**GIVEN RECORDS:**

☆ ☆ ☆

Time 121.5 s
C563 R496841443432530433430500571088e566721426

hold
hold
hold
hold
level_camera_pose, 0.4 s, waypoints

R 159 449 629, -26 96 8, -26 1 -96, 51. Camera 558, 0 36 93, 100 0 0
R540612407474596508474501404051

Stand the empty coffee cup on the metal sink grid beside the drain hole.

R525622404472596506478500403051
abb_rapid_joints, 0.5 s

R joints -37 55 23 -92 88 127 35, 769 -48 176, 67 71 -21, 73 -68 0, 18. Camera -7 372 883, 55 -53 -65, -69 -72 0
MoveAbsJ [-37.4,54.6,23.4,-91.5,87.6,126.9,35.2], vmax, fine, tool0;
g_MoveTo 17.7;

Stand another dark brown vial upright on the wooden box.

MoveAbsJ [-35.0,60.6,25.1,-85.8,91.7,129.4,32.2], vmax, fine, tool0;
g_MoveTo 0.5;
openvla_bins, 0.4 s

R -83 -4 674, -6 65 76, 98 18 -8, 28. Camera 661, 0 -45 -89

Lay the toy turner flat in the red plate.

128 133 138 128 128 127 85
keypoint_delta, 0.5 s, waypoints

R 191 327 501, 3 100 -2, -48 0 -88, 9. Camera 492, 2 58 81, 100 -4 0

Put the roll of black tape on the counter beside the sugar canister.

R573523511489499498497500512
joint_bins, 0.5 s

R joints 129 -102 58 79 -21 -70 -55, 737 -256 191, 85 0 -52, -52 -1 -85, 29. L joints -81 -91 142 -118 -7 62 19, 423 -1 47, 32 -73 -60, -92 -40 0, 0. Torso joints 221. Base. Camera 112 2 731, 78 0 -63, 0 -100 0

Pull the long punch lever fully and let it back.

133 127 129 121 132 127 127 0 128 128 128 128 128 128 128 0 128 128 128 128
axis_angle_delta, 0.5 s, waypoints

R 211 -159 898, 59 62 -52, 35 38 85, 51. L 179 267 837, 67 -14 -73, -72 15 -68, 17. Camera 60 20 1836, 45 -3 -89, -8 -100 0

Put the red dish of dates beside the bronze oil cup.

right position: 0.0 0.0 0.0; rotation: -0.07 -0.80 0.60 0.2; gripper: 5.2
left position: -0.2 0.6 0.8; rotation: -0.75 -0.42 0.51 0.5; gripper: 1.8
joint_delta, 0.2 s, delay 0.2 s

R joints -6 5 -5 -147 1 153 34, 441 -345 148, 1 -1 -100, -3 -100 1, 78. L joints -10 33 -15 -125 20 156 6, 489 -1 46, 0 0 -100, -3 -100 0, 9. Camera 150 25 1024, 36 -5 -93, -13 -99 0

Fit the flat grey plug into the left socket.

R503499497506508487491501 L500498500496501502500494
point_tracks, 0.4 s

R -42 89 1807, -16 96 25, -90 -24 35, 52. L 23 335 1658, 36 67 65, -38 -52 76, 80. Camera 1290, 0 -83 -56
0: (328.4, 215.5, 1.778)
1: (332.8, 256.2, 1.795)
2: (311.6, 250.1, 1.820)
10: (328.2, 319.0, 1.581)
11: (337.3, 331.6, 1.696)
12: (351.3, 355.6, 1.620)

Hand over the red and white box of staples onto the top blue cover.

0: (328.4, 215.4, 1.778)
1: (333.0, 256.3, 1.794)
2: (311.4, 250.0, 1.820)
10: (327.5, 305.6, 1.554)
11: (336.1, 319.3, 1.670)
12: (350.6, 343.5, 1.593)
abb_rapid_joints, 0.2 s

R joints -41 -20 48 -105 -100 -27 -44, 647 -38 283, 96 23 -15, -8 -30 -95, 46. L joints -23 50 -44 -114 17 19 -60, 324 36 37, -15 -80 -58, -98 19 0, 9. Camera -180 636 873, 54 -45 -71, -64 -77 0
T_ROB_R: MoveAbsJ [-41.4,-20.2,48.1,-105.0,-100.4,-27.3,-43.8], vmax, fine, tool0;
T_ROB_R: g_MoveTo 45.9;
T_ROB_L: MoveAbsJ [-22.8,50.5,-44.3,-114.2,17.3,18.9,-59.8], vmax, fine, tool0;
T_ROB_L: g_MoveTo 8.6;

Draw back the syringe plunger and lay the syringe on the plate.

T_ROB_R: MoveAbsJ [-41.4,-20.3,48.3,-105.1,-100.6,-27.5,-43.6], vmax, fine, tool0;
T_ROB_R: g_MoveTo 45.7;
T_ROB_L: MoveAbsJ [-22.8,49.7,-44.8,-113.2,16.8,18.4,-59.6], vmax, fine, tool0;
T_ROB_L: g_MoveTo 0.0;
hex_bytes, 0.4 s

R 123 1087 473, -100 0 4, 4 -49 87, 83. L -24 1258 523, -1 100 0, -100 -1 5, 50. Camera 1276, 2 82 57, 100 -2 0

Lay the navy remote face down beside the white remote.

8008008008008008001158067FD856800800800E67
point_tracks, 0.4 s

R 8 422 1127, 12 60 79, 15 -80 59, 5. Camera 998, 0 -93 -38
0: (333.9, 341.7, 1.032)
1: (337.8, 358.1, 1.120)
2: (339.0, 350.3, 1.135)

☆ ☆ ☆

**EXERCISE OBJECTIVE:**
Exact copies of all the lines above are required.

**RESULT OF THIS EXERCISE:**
Time 121.5 s
C563 R496841443432530433430500571088e566721426

hold
hold
hold
hold
level_camera_pose, 0.4 s, waypoints

R 159 449 629, -26 96 8, -26 1 -96, 51. Camera 558, 0 36 93, 100 0 0
R540612407474596508474501404051

Stand the empty coffee cup on the metal sink grid beside the drain hole.

R525622404472596506478500403051
abb_rapid_joints, 0.5 s

R joints -37 55 23 -92 88 127 35, 769 -48 176, 67 71 -21, 73 -68 0, 18. Camera -7 372 883, 55 -53 -65, -69 -72 0
MoveAbsJ [-37.4,54.6,23.4,-91.5,87.6,126.9,35.2], vmax, fine, tool0;
g_MoveTo 17.7;

Stand another dark brown vial upright on the wooden box.

MoveAbsJ [-35.0,60.6,25.1,-85.8,91.7,129.4,32.2], vmax, fine, tool0;
g_MoveTo 0.5;
openvla_bins, 0.4 s

R -83 -4 674, -6 65 76, 98 18 -8, 28. Camera 661, 0 -45 -89

Lay the toy turner flat in the red plate.

128 133 138 128 128 127 85
keypoint_delta, 0.5 s, waypoints

R 191 327 501, 3 100 -2, -48 0 -88, 9. Camera 492, 2 58 81, 100 -4 0

Put the roll of black tape on the counter beside the sugar canister.

R573523511489499498497500512
joint_bins, 0.5 s

R joints 129 -102 58 79 -21 -70 -55, 737 -256 191, 85 0 -52, -52 -1 -85, 29. L joints -81 -91 142 -118 -7 62 19, 423 -1 47, 32 -73 -60, -92 -40 0, 0. Torso joints 221. Base. Camera 112 2 731, 78 0 -63, 0 -100 0

Pull the long punch lever fully and let it back.

133 127 129 121 132 127 127 0 128 128 128 128 128 128 128 0 128 128 128 128
axis_angle_delta, 0.5 s, waypoints

R 211 -159 898, 59 62 -52, 35 38 85, 51. L 179 267 837, 67 -14 -73, -72 15 -68, 17. Camera 60 20 1836, 45 -3 -89, -8 -100 0

Put the red dish of dates beside the bronze oil cup.

right position: 0.0 0.0 0.0; rotation: -0.07 -0.80 0.60 0.2; gripper: 5.2
left position: -0.2 0.6 0.8; rotation: -0.75 -0.42 0.51 0.5; gripper: 1.8
joint_delta, 0.2 s, delay 0.2 s

R joints -6 5 -5 -147 1 153 34, 441 -345 148, 1 -1 -100, -3 -100 1, 78. L joints -10 33 -15 -125 20 156 6, 489 -1 46, 0 0 -100, -3 -100 0, 9. Camera 150 25 1024, 36 -5 -93, -13 -99 0

Fit the flat grey plug into the left socket.

R503499497506508487491501 L500498500496501502500494
point_tracks, 0.4 s

R -42 89 1807, -16 96 25, -90 -24 35, 52. L 23 335 1658, 36 67 65, -38 -52 76, 80. Camera 1290, 0 -83 -56
0: (328.4, 215.5, 1.778)
1: (332.8, 256.2, 1.795)
2: (311.6, 250.1, 1.820)
10: (328.2, 319.0, 1.581)
11: (337.3, 331.6, 1.696)
12: (351.3, 355.6, 1.620)

Hand over the red and white box of staples onto the top blue cover.

0: (328.4, 215.4, 1.778)
1: (333.0, 256.3, 1.794)
2: (311.4, 250.0, 1.820)
10: (327.5, 305.6, 1.554)
11: (336.1, 319.3, 1.670)
12: (350.6, 343.5, 1.593)
abb_rapid_joints, 0.2 s

R joints -41 -20 48 -105 -100 -27 -44, 647 -38 283, 96 23 -15, -8 -30 -95, 46. L joints -23 50 -44 -114 17 19 -60, 324 36 37, -15 -80 -58, -98 19 0, 9. Camera -180 636 873, 54 -45 -71, -64 -77 0
T_ROB_R: MoveAbsJ [-41.4,-20.2,48.1,-105.0,-100.4,-27.3,-43.8], vmax, fine, tool0;
T_ROB_R: g_MoveTo 45.9;
T_ROB_L: MoveAbsJ [-22.8,50.5,-44.3,-114.2,17.3,18.9,-59.8], vmax, fine, tool0;
T_ROB_L: g_MoveTo 8.6;

Draw back the syringe plunger and lay the syringe on the plate.

T_ROB_R: MoveAbsJ [-41.4,-20.3,48.3,-105.1,-100.6,-27.5,-43.6], vmax, fine, tool0;
T_ROB_R: g_MoveTo 45.7;
T_ROB_L: MoveAbsJ [-22.8,49.7,-44.8,-113.2,16.8,18.4,-59.6], vmax, fine, tool0;
T_ROB_L: g_MoveTo 0.0;
hex_bytes, 0.4 s

R 123 1087 473, -100 0 4, 4 -49 87, 83. L -24 1258 523, -1 100 0, -100 -1 5, 50. Camera 1276, 2 82 57, 100 -2 0

Lay the navy remote face down beside the white remote.

8008008008008008001158067FD856800800800E67
point_tracks, 0.4 s

R 8 422 1127, 12 60 79, 15 -80 59, 5. Camera 998, 0 -93 -38
0: (333.9, 341.7, 1.032)
1: (337.8, 358.1, 1.120)
2: (339.0, 350.3, 1.135)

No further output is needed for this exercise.